Figure out the "main" ingredients. In the context of this question, this will be done largely by figuring out what the largest ingredient is in the recipe. In production, there will have to be some sort of modifier based on the type of ingredient because, obviously, flour is almost never considered the "main" ingredient. However, chocolate can be used sparingly, and it can still be said a chocolate cake.
Normalize input. To keep some consistency on the site, I want to keep consistent abbreviations. For example, instead of pounds, it should be lbs.
You pose two problems, recognizing/extracting the quantity expressions (syntax) and figuring out what amount they mean (semantics).
Before you figure out whether regexps are enough to recognize the quantities, you should make yourself a good schema (grammar) of what they look like. Your examples look like this:
<amount> <unit> [of <ingredient>]
where <amount> can take many forms:
whole or decimal number, in digits (250, 0.75)
common fraction (3/4)
numeral in words (half, one, ten, twenty-five, three quarters)
determiner instead of a numeral ("an onion")
subjective (some, a few, several)
The amount can also be expressed as a range of two simple <amount>s:
two to three
2 to 3
2-3
five to 10
Then you have the units themselves:
general-purpose measurements (lb, oz, kg, g; pounds, ounces, etc.)
cooking units (Tb, tsp)
informal units (a pinch, a dash)
container sizes (package, bunch, large can)
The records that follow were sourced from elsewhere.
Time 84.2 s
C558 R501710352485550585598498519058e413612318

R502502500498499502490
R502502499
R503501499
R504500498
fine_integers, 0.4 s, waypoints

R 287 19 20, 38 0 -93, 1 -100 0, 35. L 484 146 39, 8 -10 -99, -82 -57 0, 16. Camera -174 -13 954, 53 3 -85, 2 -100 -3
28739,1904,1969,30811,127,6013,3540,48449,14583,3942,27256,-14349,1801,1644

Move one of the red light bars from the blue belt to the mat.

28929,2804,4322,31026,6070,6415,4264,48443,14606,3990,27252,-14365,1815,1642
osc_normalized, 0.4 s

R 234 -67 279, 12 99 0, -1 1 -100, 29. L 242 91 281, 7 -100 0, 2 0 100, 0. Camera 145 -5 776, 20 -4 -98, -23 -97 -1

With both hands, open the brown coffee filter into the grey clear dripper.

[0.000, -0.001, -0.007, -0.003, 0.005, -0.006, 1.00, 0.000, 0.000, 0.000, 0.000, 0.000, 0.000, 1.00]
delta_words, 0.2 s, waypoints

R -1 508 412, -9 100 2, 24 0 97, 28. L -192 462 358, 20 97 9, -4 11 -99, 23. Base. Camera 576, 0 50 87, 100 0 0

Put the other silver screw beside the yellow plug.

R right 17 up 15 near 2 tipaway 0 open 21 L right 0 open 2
no unit at all, for countable ingredients (as in "three lemons")
Finally, there's a special case of expressions that can never be combined with either amounts or units, so they effectively function as a combination of both:
a little
to taste
I'd suggest approaching this as a small parser, which you can make as detailed or as rough as you need to. It shouldn't be too hard to write regexps for all of those, if that's your tool of choice, but as you see it's not just a question of textual substitution. Pull the parts out and represent each ingredient as a triple (amount, unit, ingredient). (For countables, use a special unit "pieces" or whatever; for "a little" and the like, I'd treat them as special units).
That leaves the question of converting or comparing the quantities. Unit conversion has been done in lots of places, so at least for the official units you should have no trouble getting the conversion tables. Google will do it if you type "convert 4oz to grams", for example. Note that a Tbsp is either three or four tsp, depending on the country.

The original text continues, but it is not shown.